Enter Okta Device Trust
True to form, Avery Dennison continues to explore new ways to further strengthen its security while maintaining a seamless authentication process for users.
“At this point in time, we’re conducting a proof-of-concept for Okta Device Trust,” says Cantillo, referring to a new Okta service that provides a passwordless experience for users and allows organizations to keep track of the devices that are accessing their environment. “We’re having conversations about implementing the kind of intelligent, adaptive access we want Avery Dennison to be able to provide, which companies refer to as a Zero Trust solution.”
Cantillo says it’s ideal if user authentication is completely frictionless because then users are more likely to adopt the new solutions—and Okta Device Trust is another step towards that goal.
“Access Gateway has brought new functionalities we can use for some of our internal legacy systems that we thought we were not going to be able to integrate with Okta ,” says Cantillo. “It’s also given us the ability to look into Okta’s Device Trust capabilities. All of this is available in one solution.”
About Avery Dennison
Avery Dennison (NYSE: AVY) is a global materials science company specializing in the design and manufacture of a wide variety of labeling and functional materials.

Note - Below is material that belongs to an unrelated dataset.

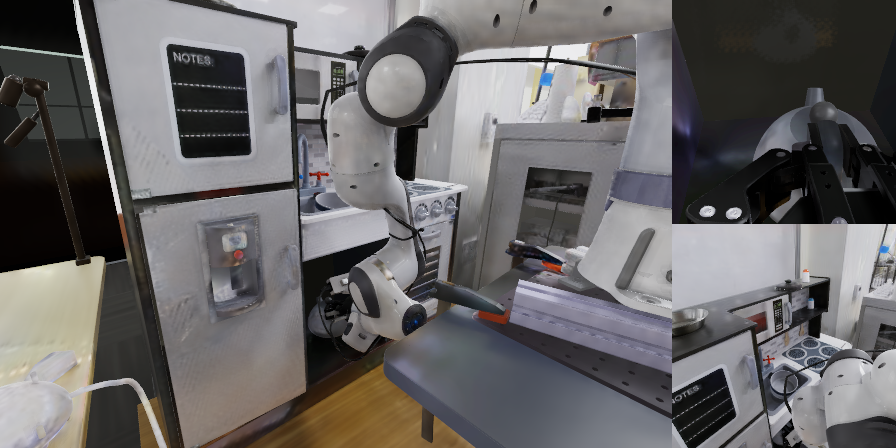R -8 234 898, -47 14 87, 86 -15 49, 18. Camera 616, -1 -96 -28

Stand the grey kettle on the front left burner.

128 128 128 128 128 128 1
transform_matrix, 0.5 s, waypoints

The company’s products, which are used in nearly every major industry, include pressure-sensitive materials for labels and graphic applications; tapes and other bonding solutions for industrial, medical, and retail applications; tags, labels and embellishments for apparel; and radio frequency identification (RFID) solutions serving retail apparel and other markets. Headquartered in Glendale, California, the company employs more than 32,000 employees in more than 50 countries.